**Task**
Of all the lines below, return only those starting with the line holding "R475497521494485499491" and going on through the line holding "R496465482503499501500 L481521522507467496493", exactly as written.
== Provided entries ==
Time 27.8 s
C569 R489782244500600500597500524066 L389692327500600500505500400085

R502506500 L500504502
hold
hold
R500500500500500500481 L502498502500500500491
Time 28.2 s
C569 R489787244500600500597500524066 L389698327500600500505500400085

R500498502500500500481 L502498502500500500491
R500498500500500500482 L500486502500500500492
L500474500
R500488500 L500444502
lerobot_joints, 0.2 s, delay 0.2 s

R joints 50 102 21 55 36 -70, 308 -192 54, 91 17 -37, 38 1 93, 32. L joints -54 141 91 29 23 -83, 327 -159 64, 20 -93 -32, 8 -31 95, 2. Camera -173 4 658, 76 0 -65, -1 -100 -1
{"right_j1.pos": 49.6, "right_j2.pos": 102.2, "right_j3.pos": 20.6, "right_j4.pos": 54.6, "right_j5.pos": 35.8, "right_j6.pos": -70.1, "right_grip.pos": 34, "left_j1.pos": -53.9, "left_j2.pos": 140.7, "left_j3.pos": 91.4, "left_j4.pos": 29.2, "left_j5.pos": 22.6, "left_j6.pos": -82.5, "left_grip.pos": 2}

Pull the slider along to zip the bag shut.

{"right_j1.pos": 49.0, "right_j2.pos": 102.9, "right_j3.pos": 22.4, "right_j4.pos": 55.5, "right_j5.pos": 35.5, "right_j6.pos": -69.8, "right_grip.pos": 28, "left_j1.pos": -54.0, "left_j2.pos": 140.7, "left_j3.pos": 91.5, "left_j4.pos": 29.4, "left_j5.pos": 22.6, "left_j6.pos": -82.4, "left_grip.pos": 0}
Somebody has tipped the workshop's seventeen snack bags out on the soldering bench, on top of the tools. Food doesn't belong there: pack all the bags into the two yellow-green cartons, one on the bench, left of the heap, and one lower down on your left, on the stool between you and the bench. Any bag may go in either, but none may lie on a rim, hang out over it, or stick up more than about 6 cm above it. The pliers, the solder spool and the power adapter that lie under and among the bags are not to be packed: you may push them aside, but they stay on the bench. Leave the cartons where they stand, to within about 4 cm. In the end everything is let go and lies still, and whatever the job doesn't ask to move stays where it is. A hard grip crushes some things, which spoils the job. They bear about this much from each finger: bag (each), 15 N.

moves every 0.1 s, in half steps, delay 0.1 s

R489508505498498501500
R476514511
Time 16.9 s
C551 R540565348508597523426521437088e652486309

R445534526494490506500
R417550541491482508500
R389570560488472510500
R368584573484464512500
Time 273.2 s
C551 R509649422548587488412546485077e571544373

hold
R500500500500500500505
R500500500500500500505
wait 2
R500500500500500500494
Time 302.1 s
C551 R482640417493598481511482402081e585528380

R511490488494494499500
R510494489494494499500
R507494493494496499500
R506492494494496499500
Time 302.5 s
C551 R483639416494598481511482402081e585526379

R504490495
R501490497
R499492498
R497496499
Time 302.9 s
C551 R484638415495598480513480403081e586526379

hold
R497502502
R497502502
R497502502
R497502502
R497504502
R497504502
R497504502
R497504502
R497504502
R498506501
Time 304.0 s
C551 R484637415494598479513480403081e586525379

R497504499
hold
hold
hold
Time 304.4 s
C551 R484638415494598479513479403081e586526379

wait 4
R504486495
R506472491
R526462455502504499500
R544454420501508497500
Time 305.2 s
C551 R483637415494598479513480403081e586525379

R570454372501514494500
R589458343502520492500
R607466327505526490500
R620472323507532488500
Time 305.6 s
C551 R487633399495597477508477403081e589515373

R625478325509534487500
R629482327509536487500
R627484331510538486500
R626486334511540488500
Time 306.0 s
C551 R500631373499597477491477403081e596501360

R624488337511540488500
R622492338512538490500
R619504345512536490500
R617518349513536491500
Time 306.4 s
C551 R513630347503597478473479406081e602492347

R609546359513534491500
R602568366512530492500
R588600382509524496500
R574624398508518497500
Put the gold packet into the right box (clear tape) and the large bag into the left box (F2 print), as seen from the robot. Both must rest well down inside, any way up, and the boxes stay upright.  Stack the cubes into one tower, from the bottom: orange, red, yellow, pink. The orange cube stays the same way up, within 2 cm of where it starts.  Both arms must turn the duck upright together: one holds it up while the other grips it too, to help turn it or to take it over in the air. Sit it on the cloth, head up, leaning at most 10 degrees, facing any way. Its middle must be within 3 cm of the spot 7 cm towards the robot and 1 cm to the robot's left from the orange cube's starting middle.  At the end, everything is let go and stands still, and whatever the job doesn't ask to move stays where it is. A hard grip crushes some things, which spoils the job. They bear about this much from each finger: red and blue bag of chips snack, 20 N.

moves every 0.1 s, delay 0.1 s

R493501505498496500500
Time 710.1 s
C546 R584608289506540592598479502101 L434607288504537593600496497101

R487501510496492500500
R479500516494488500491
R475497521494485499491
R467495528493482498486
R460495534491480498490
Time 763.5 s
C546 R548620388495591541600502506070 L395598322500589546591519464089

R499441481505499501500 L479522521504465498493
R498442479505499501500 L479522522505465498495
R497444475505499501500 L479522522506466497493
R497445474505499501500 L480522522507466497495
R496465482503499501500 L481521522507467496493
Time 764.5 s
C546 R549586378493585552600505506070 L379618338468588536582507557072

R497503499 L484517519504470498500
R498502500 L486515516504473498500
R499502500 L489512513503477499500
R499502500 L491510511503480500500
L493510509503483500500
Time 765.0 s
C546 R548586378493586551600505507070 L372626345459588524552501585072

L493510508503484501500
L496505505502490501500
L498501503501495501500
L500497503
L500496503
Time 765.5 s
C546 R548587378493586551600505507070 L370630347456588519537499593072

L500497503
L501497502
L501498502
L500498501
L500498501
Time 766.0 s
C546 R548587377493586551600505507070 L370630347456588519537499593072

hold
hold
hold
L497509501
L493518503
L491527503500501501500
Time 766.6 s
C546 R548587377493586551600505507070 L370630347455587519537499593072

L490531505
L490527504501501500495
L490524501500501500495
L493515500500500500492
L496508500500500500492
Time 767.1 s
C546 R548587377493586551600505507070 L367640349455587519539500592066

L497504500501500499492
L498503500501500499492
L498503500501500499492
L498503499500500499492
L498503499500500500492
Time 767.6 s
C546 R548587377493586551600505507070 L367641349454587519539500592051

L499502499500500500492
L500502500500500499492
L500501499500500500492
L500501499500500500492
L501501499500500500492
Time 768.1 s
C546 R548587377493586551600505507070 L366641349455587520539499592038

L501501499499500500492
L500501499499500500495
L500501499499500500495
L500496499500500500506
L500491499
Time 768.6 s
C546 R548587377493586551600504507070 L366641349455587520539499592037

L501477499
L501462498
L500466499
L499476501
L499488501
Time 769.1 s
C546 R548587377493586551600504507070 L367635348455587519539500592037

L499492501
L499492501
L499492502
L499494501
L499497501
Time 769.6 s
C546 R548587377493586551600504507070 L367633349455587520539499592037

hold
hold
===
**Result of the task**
R475497521494485499491
R467495528493482498486
R460495534491480498490
Time 763.5 s
C546 R548620388495591541600502506070 L395598322500589546591519464089

R499441481505499501500 L479522521504465498493
R498442479505499501500 L479522522505465498495
R497444475505499501500 L479522522506466497493
R497445474505499501500 L480522522507466497495
R496465482503499501500 L481521522507467496493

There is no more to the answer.